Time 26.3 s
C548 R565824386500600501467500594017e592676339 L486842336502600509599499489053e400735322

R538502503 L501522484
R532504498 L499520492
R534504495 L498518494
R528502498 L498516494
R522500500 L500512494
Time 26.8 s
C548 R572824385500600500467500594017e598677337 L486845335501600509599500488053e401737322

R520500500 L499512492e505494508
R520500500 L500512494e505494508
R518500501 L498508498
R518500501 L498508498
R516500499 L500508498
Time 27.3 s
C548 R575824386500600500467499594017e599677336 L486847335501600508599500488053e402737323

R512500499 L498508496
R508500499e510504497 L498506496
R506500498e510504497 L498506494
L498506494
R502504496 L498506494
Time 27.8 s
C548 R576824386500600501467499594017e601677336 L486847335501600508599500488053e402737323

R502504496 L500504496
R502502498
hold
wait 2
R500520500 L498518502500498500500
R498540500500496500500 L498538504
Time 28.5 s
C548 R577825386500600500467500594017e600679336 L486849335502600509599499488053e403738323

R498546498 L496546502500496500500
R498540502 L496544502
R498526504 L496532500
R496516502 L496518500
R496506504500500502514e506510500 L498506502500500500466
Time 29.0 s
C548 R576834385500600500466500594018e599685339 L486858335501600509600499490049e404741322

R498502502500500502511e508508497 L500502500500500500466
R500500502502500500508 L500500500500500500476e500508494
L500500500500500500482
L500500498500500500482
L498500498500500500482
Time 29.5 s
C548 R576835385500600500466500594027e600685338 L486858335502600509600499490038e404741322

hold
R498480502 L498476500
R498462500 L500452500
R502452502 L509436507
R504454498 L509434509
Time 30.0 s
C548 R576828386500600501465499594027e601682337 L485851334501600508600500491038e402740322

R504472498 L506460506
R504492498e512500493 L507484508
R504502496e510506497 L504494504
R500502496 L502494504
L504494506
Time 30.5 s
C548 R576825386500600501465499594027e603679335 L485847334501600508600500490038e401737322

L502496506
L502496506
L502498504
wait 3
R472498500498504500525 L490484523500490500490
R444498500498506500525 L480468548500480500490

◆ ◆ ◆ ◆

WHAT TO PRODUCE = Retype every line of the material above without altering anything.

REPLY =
Time 26.3 s
C548 R565824386500600501467500594017e592676339 L486842336502600509599499489053e400735322

R538502503 L501522484
R532504498 L499520492
R534504495 L498518494
R528502498 L498516494
R522500500 L500512494
Time 26.8 s
C548 R572824385500600500467500594017e598677337 L486845335501600509599500488053e401737322

R520500500 L499512492e505494508
R520500500 L500512494e505494508
R518500501 L498508498
R518500501 L498508498
R516500499 L500508498
Time 27.3 s
C548 R575824386500600500467499594017e599677336 L486847335501600508599500488053e402737323

R512500499 L498508496
R508500499e510504497 L498506496
R506500498e510504497 L498506494
L498506494
R502504496 L498506494
Time 27.8 s
C548 R576824386500600501467499594017e601677336 L486847335501600508599500488053e402737323

R502504496 L500504496
R502502498
hold
wait 2
R500520500 L498518502500498500500
R498540500500496500500 L498538504
Time 28.5 s
C548 R577825386500600500467500594017e600679336 L486849335502600509599499488053e403738323

R498546498 L496546502500496500500
R498540502 L496544502
R498526504 L496532500
R496516502 L496518500
R496506504500500502514e506510500 L498506502500500500466
Time 29.0 s
C548 R576834385500600500466500594018e599685339 L486858335501600509600499490049e404741322

R498502502500500502511e508508497 L500502500500500500466
R500500502502500500508 L500500500500500500476e500508494
L500500500500500500482
L500500498500500500482
L498500498500500500482
Time 29.5 s
C548 R576835385500600500466500594027e600685338 L486858335502600509600499490038e404741322

hold
R498480502 L498476500
R498462500 L500452500
R502452502 L509436507
R504454498 L509434509
Time 30.0 s
C548 R576828386500600501465499594027e601682337 L485851334501600508600500491038e402740322

R504472498 L506460506
R504492498e512500493 L507484508
R504502496e510506497 L504494504
R500502496 L502494504
L504494506
Time 30.5 s
C548 R576825386500600501465499594027e603679335 L485847334501600508600500490038e401737322

L502496506
L502496506
L502498504
wait 3
R472498500498504500525 L490484523500490500490
R444498500498506500525 L480468548500480500490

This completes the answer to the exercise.